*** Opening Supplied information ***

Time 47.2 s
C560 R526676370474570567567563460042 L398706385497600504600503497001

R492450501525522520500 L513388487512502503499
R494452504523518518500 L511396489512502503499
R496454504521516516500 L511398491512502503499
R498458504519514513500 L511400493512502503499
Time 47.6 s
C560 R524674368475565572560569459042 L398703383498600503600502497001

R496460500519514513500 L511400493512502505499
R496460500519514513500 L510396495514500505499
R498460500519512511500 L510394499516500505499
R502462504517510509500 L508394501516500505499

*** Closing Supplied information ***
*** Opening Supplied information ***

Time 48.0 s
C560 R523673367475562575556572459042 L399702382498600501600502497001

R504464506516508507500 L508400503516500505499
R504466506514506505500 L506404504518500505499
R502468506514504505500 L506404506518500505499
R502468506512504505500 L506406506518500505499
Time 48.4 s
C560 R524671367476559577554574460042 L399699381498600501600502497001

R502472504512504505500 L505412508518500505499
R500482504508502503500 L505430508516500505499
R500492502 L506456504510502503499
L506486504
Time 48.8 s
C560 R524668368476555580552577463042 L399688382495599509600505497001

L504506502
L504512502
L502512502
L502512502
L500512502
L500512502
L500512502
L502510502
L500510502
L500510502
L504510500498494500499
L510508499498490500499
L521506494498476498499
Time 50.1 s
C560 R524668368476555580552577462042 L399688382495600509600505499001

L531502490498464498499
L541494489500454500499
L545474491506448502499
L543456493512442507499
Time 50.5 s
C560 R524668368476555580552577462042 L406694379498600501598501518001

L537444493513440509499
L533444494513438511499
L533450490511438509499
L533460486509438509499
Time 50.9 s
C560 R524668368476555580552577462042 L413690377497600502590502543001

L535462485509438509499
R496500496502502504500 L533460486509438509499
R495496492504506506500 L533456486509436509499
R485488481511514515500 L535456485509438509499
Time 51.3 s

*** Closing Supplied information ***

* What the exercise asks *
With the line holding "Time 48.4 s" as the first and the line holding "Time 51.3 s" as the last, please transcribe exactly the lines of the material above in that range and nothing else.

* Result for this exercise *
Time 48.4 s
C560 R524671367476559577554574460042 L399699381498600501600502497001

R502472504512504505500 L505412508518500505499
R500482504508502503500 L505430508516500505499
R500492502 L506456504510502503499
L506486504
Time 48.8 s
C560 R524668368476555580552577463042 L399688382495599509600505497001

L504506502
L504512502
L502512502
L502512502
L500512502
L500512502
L500512502
L502510502
L500510502
L500510502
L504510500498494500499
L510508499498490500499
L521506494498476498499
Time 50.1 s
C560 R524668368476555580552577462042 L399688382495600509600505499001

L531502490498464498499
L541494489500454500499
L545474491506448502499
L543456493512442507499
Time 50.5 s
C560 R524668368476555580552577462042 L406694379498600501598501518001

L537444493513440509499
L533444494513438511499
L533450490511438509499
L533460486509438509499
Time 50.9 s
C560 R524668368476555580552577462042 L413690377497600502590502543001

L535462485509438509499
R496500496502502504500 L533460486509438509499
R495496492504506506500 L533456486509436509499
R485488481511514515500 L535456485509438509499
Time 51.3 s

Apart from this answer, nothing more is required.